By turning natural dyes into lake pigments, artists can work beyond water-based media and expand into formats such as oil and wax.
"Natural dyes are water-soluble molecules which dissolve into filmy, translucent solution," she said. "They cannot be used in media that is not water-based, such as oil or wax. The process of transmuting dyes into lake pigments gives them substance and insolubility, extending the potential application of these colors into broader media."
While her practice is built on a rejection of plastics and synthetic additives, Stopka said her approach is more about reconnection than restriction.
"My position is not as much turning away from non-renewable synthetics, but as it is turning toward the ecological connectivity, heritage artisanry and material culture of handmade color," she said. "Instead of logging onto a retail website to purchase art materials, I walk into my garden. I forage color from kitchen waste, weeds and overabundant invasive species.
"The light tread, ethic of care and slow craft of this process is not only sustainable in the landscape but nourishing to my artistic practice."
That sense of nourishment is the pit to Stopka's teaching. In addition to her studio practice, she leads courses on surface design techniques and the material history of color at SUNY New Paltz and various craft schools. She believes ancient practices offer an insight in an age where digital media is overtaking the arts.

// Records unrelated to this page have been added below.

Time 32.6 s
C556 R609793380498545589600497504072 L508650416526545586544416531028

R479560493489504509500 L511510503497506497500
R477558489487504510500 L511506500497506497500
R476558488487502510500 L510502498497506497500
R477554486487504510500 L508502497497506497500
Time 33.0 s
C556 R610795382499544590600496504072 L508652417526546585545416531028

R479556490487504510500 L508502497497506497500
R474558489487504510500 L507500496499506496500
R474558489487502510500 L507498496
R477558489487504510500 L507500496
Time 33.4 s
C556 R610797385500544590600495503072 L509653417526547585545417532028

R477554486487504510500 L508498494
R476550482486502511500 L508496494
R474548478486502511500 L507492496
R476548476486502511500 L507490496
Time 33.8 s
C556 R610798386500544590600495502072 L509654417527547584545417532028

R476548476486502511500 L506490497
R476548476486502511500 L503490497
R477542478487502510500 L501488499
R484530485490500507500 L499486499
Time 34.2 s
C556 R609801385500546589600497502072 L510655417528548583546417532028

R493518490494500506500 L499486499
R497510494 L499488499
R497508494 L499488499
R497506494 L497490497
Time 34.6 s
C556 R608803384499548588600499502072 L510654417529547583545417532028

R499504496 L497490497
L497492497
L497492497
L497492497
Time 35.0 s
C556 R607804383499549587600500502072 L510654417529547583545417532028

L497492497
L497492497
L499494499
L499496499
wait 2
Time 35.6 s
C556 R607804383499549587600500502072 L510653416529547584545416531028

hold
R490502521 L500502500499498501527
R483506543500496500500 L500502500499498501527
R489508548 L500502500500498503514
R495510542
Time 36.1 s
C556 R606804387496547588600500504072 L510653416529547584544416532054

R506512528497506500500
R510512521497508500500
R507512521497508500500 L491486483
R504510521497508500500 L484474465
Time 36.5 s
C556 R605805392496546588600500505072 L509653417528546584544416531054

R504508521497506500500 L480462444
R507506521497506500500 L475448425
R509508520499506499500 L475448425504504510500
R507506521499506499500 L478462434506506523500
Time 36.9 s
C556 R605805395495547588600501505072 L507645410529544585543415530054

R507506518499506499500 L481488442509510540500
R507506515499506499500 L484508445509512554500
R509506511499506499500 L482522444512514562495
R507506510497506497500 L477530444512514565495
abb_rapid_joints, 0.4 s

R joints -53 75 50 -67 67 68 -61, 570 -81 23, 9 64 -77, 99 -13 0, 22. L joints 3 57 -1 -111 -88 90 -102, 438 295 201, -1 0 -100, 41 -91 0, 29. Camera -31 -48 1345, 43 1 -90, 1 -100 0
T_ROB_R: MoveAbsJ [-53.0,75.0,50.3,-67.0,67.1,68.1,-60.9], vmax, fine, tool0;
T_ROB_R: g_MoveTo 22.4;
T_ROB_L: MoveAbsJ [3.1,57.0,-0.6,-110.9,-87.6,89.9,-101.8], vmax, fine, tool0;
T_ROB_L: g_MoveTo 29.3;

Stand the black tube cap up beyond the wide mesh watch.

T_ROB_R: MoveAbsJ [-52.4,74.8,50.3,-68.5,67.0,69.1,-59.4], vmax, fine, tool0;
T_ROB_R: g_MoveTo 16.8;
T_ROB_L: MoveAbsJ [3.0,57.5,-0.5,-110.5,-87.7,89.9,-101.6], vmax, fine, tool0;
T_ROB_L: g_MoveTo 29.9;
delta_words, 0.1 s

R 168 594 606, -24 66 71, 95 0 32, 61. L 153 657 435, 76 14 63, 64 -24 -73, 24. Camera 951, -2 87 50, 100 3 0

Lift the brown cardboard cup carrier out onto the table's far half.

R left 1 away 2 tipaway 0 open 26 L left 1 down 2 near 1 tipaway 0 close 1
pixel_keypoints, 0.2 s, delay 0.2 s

"The recipes I share with my students and readers are not mine alone but inspired by uncountable generations of plant husbandry and color artisanry," she said. "The skills handed down are almost ineffable, and lodge in muscle memory and tacit knowledge with practice. One finds that by listening carefully and bodily to art materials, they tell us their secrets. They hint at their most eloquently expressive use."
Stopka hopes readers find both satisfaction and surprise in their first experience with pigment making.
"I hope pigment-makers find their first batch of handmade pigment is more than just a color to expend; it's a collaboration with plants, and it's tied into the web of ecology," she said. "Also, 'Wow, that was easier than I expected!'"
She sees making pigments by hand as a way for artists to be more independent and environmentally safe.
"Pigments, paints, inks and dyes are more than just colored light reflected into our eyes," she said. "They are physical ingredients that come from somewhere. To make them by hand gives us a characterful palette that is rich with connectivity, tied to cultural heritage, reclaims a commodified craft and speaks to the ecological realities of our current time."
"From Plant to Pigment: How to Make Your Own Vibrant Inks, Pastels and Paints," is available for purchase in the U.S. and the U.K. in stores such as Barnes and Nobles and Blackwells.